Kuhnian Revolutions and Economists

The Structure of Scientific Revolutions

After reading Blanchard’s (2008) “The State of Macro” (NBER WP 14259) and after listening a leading Brazilian mathematical economist talk about the major developments in this area after World War II, I realized how pervasive is the use of Kuhn’s notion of scientific revolutions among practicing economists (and there are many other examples of such use). I started wondering why.

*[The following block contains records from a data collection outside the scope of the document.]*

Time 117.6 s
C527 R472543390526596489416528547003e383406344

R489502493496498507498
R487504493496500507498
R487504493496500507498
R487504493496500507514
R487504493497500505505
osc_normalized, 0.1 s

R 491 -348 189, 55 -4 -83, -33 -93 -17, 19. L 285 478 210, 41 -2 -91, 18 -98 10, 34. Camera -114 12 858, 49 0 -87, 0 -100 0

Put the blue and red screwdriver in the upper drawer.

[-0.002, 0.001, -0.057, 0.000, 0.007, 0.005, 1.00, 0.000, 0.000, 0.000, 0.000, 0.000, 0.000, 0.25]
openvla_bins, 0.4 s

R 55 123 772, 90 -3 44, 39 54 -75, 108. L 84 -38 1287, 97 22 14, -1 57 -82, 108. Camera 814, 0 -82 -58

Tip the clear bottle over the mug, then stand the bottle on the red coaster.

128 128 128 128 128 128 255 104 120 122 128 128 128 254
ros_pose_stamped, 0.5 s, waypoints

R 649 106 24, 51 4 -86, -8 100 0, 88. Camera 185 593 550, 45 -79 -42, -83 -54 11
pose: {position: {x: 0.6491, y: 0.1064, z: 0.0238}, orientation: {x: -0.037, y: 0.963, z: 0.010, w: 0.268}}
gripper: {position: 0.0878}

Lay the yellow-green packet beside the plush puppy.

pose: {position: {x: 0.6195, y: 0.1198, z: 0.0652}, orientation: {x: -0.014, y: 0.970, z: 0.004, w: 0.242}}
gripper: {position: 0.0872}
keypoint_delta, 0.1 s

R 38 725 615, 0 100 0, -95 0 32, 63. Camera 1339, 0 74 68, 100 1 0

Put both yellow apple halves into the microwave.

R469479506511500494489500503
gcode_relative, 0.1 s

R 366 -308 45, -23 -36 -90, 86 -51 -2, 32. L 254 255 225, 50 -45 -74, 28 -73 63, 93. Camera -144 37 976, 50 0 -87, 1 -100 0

Both Blanchard, who wants to explain the consensus view of fluctuations and of methodology that emerged in recent macro, and the mathematical economist were making an overview of their fields. Such overviews are natural invitations for talking about past and future developments. And here the notion of a revolution pops up often.

Thomas Kuhn
Thomas Kuhn

The notion that there are competing “paradigms” at certain points and that one becomes central during “normal” times, and that “revolutions” mark the passage from one paradigm to another, may sound very close to a Darwinian competition of theories for practicing economists. Here, the gist is the role played by “facts” in helping scientists abandon “wrong” theories. I felt that this was implicit in both Blanchard’s analysis and that of the mathematical economist.  For instance, Blanchard (p. 2, emphasis added) writes:

The theme [of this paper] is that, after the explosion (in both the positive and negative meaning of the word) of the field [macroeconomics] in the 1970s, there has been enormous progress and substantial convergence. For a while–too long a while–the field looked like a battlefield. Reserarchers split in different directions, mostly ignoring each other, or else engaging in bitter fights and controversies. Over time however, largely because facts have a way of not going away, a largely shared vision both of fluctuations and of methodology has emerged. Not everything is fine. Like all revolutions, this one has come with the destruction of some knowledge, and suffers from extremism, hearding, and fashion. But none of this is deadly. The state of macro is good.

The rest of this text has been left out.